"Towards predicting gene expression from DNA sequence"
Tuesday, November 12, 2019 - 13:00
School of Life Sciences, MSI Small Lecture Theatre
Dr Kasper Rasmussen
Professor Jussi Taipale
University Of Cambridge
Abstract: Understanding the information encoded in the human genome requires two genetic codes, the first code specifies how mRNA sequence is converted to protein sequence, and the second code determines where and when the mRNAs are expressed. Although the proteins that read the second, regulatory code – transcription factors (TFs) – have been largely identified, the code is poorly understood as it is not known which sequences TFs can bind in the genome. To understand the regulatory code, we have analyzed the sequence-specific binding of TFs to unmodified and epigenetically modified DNA in the presence and absence of nucleosomes, using multiple different methods. Our findings indicate that DNA commonly mediates interactions between TFs, and that dimer formation results in changes in the binding preferences of TFs. We also found that CpG methylation has both negative and positive effects on TF binding. The effect of nucleosome is largely negative, but several different TFs from diverse structural families can access nucleosomal DNA using five distinct binding modes.
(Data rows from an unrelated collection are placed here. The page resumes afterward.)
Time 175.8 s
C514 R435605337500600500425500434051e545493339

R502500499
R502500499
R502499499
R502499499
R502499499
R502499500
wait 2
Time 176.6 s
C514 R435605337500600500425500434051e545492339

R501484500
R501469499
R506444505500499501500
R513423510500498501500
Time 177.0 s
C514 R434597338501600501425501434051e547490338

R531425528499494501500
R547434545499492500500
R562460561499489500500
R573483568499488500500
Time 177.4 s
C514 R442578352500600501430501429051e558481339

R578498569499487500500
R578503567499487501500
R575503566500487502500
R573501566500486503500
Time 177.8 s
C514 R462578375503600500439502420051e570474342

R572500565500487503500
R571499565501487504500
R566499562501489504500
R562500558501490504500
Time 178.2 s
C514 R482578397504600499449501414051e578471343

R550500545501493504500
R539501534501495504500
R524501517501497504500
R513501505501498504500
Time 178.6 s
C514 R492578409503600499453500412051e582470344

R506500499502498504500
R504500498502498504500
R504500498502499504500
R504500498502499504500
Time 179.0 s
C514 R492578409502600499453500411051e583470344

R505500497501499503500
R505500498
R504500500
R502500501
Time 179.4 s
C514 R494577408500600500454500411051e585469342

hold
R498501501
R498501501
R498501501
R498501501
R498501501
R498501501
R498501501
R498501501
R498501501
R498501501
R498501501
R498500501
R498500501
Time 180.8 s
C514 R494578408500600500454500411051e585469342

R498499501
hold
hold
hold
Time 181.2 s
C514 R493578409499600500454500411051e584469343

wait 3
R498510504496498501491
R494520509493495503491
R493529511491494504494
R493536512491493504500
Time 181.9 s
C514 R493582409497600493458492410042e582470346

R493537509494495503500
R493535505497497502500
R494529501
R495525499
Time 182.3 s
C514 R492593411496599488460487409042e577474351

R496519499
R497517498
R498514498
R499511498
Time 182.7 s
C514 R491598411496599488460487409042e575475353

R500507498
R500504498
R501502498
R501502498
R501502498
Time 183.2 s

Despite the extensive knowledge of TF binding preferences, reading the regulatory code still remains a challenge. To address this, we have taken a multiomic approach to identify the sources of this problem by performing several experiments that bridge the gap between in vivo analyses such as massively parallel reporter assays and in vitro studies such as HT-SELEX. A binding model that is required to understand binding of TFs to the genome, which incorporates information about cellular TF DNA binding and transcriptional activity, protein-protein interactions induced by DNA, and inheritance of epigenetic states across cell division will be discussed.